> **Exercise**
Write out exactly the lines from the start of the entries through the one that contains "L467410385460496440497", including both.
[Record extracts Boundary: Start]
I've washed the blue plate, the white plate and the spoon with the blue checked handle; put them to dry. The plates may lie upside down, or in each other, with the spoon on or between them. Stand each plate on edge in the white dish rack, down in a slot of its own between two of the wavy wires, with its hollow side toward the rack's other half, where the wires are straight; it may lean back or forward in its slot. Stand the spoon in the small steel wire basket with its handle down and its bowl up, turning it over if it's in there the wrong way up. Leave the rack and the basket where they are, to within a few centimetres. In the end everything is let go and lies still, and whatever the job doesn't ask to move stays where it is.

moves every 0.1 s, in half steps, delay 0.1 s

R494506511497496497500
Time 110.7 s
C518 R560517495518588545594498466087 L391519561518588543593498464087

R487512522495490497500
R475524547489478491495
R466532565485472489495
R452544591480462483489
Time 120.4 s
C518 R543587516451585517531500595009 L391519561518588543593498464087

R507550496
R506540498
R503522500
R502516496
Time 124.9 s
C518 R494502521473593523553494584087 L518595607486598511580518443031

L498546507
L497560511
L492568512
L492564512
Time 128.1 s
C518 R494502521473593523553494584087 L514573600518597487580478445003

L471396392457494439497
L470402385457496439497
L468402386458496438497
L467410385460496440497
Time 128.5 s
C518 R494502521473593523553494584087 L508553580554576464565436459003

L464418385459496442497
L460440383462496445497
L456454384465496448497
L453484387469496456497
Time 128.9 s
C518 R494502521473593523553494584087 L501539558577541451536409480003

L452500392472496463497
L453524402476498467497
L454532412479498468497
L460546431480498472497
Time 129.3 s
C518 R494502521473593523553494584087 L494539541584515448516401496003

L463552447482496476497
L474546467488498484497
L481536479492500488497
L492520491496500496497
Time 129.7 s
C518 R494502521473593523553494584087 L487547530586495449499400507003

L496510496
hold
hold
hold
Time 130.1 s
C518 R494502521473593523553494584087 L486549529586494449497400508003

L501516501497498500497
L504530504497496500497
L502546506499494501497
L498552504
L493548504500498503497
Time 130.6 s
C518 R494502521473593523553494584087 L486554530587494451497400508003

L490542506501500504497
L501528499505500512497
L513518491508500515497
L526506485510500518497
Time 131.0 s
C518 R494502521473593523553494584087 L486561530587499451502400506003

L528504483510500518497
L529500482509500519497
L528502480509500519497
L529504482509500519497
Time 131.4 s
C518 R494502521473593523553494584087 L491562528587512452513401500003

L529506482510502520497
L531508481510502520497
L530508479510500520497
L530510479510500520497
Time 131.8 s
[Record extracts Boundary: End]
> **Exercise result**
I've washed the blue plate, the white plate and the spoon with the blue checked handle; put them to dry. The plates may lie upside down, or in each other, with the spoon on or between them. Stand each plate on edge in the white dish rack, down in a slot of its own between two of the wavy wires, with its hollow side toward the rack's other half, where the wires are straight; it may lean back or forward in its slot. Stand the spoon in the small steel wire basket with its handle down and its bowl up, turning it over if it's in there the wrong way up. Leave the rack and the basket where they are, to within a few centimetres. In the end everything is let go and lies still, and whatever the job doesn't ask to move stays where it is.

moves every 0.1 s, in half steps, delay 0.1 s

R494506511497496497500
Time 110.7 s
C518 R560517495518588545594498466087 L391519561518588543593498464087

R487512522495490497500
R475524547489478491495
R466532565485472489495
R452544591480462483489
Time 120.4 s
C518 R543587516451585517531500595009 L391519561518588543593498464087

R507550496
R506540498
R503522500
R502516496
Time 124.9 s
C518 R494502521473593523553494584087 L518595607486598511580518443031

L498546507
L497560511
L492568512
L492564512
Time 128.1 s
C518 R494502521473593523553494584087 L514573600518597487580478445003

L471396392457494439497
L470402385457496439497
L468402386458496438497
L467410385460496440497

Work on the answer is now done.